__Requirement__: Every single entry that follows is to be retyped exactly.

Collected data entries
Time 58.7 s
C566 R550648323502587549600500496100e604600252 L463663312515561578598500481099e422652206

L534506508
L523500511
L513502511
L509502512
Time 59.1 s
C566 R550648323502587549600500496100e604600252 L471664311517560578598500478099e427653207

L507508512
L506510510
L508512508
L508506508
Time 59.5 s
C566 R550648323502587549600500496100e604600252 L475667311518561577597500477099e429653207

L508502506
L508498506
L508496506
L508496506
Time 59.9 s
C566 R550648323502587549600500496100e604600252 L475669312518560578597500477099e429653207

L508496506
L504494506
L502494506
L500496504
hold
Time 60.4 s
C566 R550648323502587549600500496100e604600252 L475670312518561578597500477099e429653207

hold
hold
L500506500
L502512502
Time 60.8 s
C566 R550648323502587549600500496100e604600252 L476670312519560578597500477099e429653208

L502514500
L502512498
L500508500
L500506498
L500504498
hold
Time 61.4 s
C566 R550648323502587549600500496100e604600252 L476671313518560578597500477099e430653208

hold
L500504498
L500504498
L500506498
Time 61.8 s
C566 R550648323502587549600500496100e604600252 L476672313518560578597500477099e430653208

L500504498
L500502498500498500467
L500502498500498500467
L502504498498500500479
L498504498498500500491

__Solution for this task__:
Time 58.7 s
C566 R550648323502587549600500496100e604600252 L463663312515561578598500481099e422652206

L534506508
L523500511
L513502511
L509502512
Time 59.1 s
C566 R550648323502587549600500496100e604600252 L471664311517560578598500478099e427653207

L507508512
L506510510
L508512508
L508506508
Time 59.5 s
C566 R550648323502587549600500496100e604600252 L475667311518561577597500477099e429653207

L508502506
L508498506
L508496506
L508496506
Time 59.9 s
C566 R550648323502587549600500496100e604600252 L475669312518560578597500477099e429653207

L508496506
L504494506
L502494506
L500496504
hold
Time 60.4 s
C566 R550648323502587549600500496100e604600252 L475670312518561578597500477099e429653207

hold
hold
L500506500
L502512502
Time 60.8 s
C566 R550648323502587549600500496100e604600252 L476670312519560578597500477099e429653208

L502514500
L502512498
L500508500
L500506498
L500504498
hold
Time 61.4 s
C566 R550648323502587549600500496100e604600252 L476671313518560578597500477099e430653208

hold
L500504498
L500504498
L500506498
Time 61.8 s
C566 R550648323502587549600500496100e604600252 L476672313518560578597500477099e430653208

L500504498
L500502498500498500467
L500502498500498500467
L502504498498500500479
L498504498498500500491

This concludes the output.